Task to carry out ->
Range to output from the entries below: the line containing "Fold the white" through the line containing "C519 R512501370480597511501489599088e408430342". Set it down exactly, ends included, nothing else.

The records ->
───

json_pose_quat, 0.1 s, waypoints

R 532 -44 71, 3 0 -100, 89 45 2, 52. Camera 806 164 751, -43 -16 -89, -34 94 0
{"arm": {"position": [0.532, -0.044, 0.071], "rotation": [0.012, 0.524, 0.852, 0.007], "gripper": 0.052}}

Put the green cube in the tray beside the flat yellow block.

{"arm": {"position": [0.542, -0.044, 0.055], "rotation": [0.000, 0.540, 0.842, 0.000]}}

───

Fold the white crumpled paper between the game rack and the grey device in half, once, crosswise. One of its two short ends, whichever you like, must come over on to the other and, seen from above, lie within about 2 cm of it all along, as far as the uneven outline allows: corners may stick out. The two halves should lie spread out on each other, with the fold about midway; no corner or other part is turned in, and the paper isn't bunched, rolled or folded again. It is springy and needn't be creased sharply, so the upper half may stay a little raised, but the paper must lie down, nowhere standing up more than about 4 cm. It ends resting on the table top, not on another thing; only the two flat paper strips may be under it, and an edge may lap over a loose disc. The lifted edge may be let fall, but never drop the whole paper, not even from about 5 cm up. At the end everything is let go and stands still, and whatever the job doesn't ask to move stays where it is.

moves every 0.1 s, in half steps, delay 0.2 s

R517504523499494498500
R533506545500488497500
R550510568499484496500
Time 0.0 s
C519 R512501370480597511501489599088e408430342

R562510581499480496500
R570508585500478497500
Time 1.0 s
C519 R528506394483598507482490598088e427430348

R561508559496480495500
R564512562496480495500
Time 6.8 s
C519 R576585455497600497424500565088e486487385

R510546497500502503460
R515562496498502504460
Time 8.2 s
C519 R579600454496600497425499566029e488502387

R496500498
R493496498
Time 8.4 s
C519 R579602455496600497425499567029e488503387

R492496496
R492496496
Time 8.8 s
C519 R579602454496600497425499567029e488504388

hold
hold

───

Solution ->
Fold the white crumpled paper between the game rack and the grey device in half, once, crosswise. One of its two short ends, whichever you like, must come over on to the other and, seen from above, lie within about 2 cm of it all along, as far as the uneven outline allows: corners may stick out. The two halves should lie spread out on each other, with the fold about midway; no corner or other part is turned in, and the paper isn't bunched, rolled or folded again. It is springy and needn't be creased sharply, so the upper half may stay a little raised, but the paper must lie down, nowhere standing up more than about 4 cm. It ends resting on the table top, not on another thing; only the two flat paper strips may be under it, and an edge may lap over a loose disc. The lifted edge may be let fall, but never drop the whole paper, not even from about 5 cm up. At the end everything is let go and stands still, and whatever the job doesn't ask to move stays where it is.

moves every 0.1 s, in half steps, delay 0.2 s

R517504523499494498500
R533506545500488497500
R550510568499484496500
Time 0.0 s
C519 R512501370480597511501489599088e408430342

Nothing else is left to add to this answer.